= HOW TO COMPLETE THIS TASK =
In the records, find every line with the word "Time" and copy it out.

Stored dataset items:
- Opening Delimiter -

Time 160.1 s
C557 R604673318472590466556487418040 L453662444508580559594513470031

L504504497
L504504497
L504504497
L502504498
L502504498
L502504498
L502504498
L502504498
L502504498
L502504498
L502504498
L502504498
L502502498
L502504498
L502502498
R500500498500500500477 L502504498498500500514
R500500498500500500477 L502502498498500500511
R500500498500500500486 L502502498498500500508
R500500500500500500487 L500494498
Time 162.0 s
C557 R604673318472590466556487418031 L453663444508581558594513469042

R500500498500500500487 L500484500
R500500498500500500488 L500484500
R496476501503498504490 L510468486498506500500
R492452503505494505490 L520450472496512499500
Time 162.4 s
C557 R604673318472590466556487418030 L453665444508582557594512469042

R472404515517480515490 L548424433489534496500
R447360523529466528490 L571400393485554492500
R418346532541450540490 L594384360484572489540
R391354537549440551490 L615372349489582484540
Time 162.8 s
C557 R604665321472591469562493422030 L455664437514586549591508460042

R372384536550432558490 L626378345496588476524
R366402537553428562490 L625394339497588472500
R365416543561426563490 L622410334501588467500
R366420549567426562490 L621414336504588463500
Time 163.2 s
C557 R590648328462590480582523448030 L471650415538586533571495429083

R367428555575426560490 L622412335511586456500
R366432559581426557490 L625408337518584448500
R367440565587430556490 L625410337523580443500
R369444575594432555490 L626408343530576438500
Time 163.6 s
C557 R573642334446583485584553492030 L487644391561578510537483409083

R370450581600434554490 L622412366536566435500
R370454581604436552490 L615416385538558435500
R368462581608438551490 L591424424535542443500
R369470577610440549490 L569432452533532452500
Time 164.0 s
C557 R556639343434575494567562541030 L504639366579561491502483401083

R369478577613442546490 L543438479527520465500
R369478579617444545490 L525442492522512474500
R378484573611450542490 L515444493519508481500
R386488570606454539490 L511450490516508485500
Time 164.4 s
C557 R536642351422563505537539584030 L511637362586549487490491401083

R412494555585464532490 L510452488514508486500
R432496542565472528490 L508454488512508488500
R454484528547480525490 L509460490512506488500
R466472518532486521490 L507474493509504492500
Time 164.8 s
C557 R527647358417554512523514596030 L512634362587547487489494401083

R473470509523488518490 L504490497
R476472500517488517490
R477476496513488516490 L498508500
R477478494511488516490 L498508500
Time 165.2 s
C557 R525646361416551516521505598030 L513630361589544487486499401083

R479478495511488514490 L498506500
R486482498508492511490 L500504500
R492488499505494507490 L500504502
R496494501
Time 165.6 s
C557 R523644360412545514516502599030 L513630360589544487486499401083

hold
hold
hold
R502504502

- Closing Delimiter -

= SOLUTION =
Time 160.1 s
Time 162.0 s
Time 162.4 s
Time 162.8 s
Time 163.2 s
Time 163.6 s
Time 164.0 s
Time 164.4 s
Time 164.8 s
Time 165.2 s
Time 165.6 s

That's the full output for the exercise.